The program was challenged in state and federal court, but the program prevailed. Today, 22 states have some form of tax credit scholarships, some with multiple programs, and some with a broader range of acceptable expenses. 

Tax credit education savings accounts 

After Arizona’s tax credit scholarships, the next iteration of private choice came with Florida’s tax credit education savings account (ESA) in 2001. An education savings account differs from the traditional voucher model in that it gives wider flexibility on how funds can be used. Rather than simply funding private school tuition or fees, ESAs allow parents to spend funds on things like instructional materials, curriculum, homeschooling fees, and tests. Currently, there are three states with tax credit education savings accounts: Florida, Kentucky and Missouri. The latter two were passed in 2021 during the COVD-19 pandemic. 

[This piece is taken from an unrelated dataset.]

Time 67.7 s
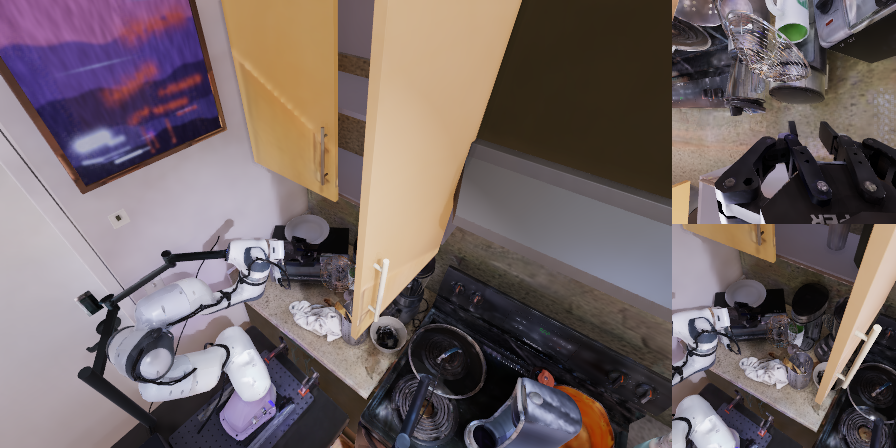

Private education choice challenged in court 

In 2002 the U.S. Supreme Court in Zelman v. Simmons-Harris upheld the constitutionality of vouchers, holding that the Ohio voucher program did not violate the First Amendment’s establishment clause.  

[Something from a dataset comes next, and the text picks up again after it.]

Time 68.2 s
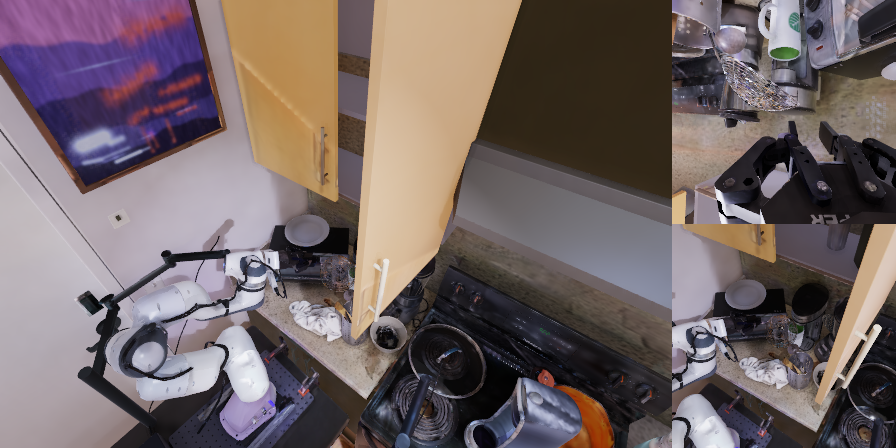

However, similar challenges have been brought against private choice programs as well. For instance, some groups brought a state challenge against Arizona’s 2006 voucher law, based on its state constitution’s Blaine Amendment, which prohibited state funds from going to religious private schools. Similar amendments can be found in many state constitutions. The Arizona Supreme Court ruled against the program. 

Because of that decision, Arizona created the nation’s first education savings account in 2011. This program deposits public funds into an account for a family to use for a variety of uses, rather than sending funds directly to private schools or relying on private donations like a tax credit education savings account program does. This new approach avoided the violation of the state constitution that the Arizona voucher program created. Thus was born a legislative vehicle that would become more popular than vouchers in many education choice circles because of its flexibility and increased choice. Arizona became a model of broad and universal education choice that other states could look to for a template.  

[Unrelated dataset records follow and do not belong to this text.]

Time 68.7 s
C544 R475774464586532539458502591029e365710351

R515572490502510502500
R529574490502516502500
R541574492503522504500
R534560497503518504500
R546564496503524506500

The COVID-19 pandemic would supercharge support for education choice programs – the subject of a future article. But even before the pandemic, education savings accounts and other types of education choice policies were gaining ground. Today, 13 states have education savings account programs.  

Conclusion 

While education choice is seen today as a Republican platform issue, the story of the origins of private education choice programs suggests that there may be more potential for common ground in education reform than we often recognize. Private education choice had bipartisan beginnings, but today it is markedly more driven by conservative philosophies (though choice has been growing recently across our nation regardless). As we look to the future, we ought to remember our shared values and principles in education that occur all along the political spectrum. 

Insights: analysis, research, and informed commentary from Sutherland experts. For elected officials and public policy professionals.

  • The concept of vouchers existed in America in the late 1800s.

  • Since the 1950s, the history of the growth of private education choice, especially vouchers, has had supporters on both the left and the right.

  • In recent years, private education choice has become popular among right-leaning candidates and states, but its growth is likely to increase in the wake of the pandemic.